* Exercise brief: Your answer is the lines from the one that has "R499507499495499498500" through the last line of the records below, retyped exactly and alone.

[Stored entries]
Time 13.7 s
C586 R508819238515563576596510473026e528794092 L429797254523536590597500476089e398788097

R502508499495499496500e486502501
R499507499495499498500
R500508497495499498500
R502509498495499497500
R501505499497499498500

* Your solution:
R499507499495499498500
R500508497495499498500
R502509498495499497500
R501505499497499498500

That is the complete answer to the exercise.